The Promise of DNA-based Storage
…or How to Put the Internet in a Van…
One of the foremost issues facing science and industry today is storing the ever-increasing amounts of data that are created globally. Google’s Eric Schmidt claims that every two days humanity generates as much information as it did from the dawn of civilization up until 2003. There may be a way to address this challenge thanks to the world’s oldest storage medium – DNA. Studies conducted by pioneering researchers George Church, a professor of genetics at Harvard Medical School, and Ewan Birney, associate director of the European Bioinformatics Institute (EBI), show DNA-based storage to be remarkably effective and efficient.
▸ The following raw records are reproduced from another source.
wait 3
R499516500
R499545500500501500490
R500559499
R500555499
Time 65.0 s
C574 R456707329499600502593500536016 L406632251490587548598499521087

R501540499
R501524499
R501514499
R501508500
Delivering the keynote talk for the EUDAT 2nd Conference in October of last year, Ewan Birney discussed the exciting activity that is occurring at the intersection of biology and big data science. In an interview with ISGTW, Birney shares additional details about his DNA encoding projects, working with source material like Shakespeare’s sonnets, an excerpt from Martin Luther King’s ‘I have a dream’ speech, a PDF of Watson and Crick’s famous paper describing the double helix structure of DNA, a picture of the EBI, and a piece of code that explains the encoding procedure.
The beauty of DNA as a storage mechanism, according to Birney, is that it’s electricity-free, incredibly dense, and stable. DNA that’s over 700,000 years old has been recovered. “You’ve just got to keep it cold, dry and in the dark,” Birney told ISGTW.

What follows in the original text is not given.